Articles
16 January 2023

FX Daily: Focus will be on Japan, China and the UK this week

FX markets open the week on a quiet footing, but with core 2023 trends intact. Emerging market currencies remain bid on the China reopening story, plus the Japanese yen remains very much in demand ahead of Wednesday's BoJ decision. Softer China data this week will test the conviction of renminbi bulls, plus UK inflation and labour data will be key for GBP

USD: Dollar to remain gently offered

The week starts with DXY bouncing from a marginal new low at 101.80 in Asia overnight. Today marks a partial US market holiday to respect Martin Luther King day and could mean that trading conditions, which seemed quite illiquid last week, remain so. The US data calendar is relatively light this week but as our US economist, James Knightley, writes in our economic preview, retail sales, industrial production and existing home sales should all fall on the soft side. In theory, then, this should not impact too much the market expectations of two 25bp Federal Reserve hikes in February and March, both of which are expected to be reversed by year-end.

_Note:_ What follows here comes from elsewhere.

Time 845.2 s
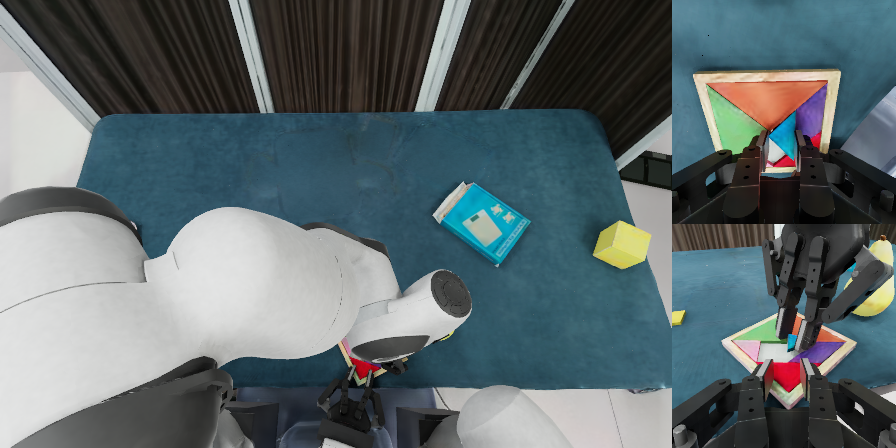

The benign Fed story and the China reopening trade have kept emerging market currencies on the front foot. What seems a conviction call in the market now is that the dollar has turned, pressure to defend emerging market currencies with rate hikes has reversed and 2023 will mark the virtuous cycle of flows into emerging markets, currency gains, rate cuts and local currency bond markets performing well. Indeed, one of the benchmark EM local currency bond market indices is already up 4.2% this year and has retraced more than two-thirds of last year's decline. The further success of this story clearly relies both on a benign Fed and more positive news on China.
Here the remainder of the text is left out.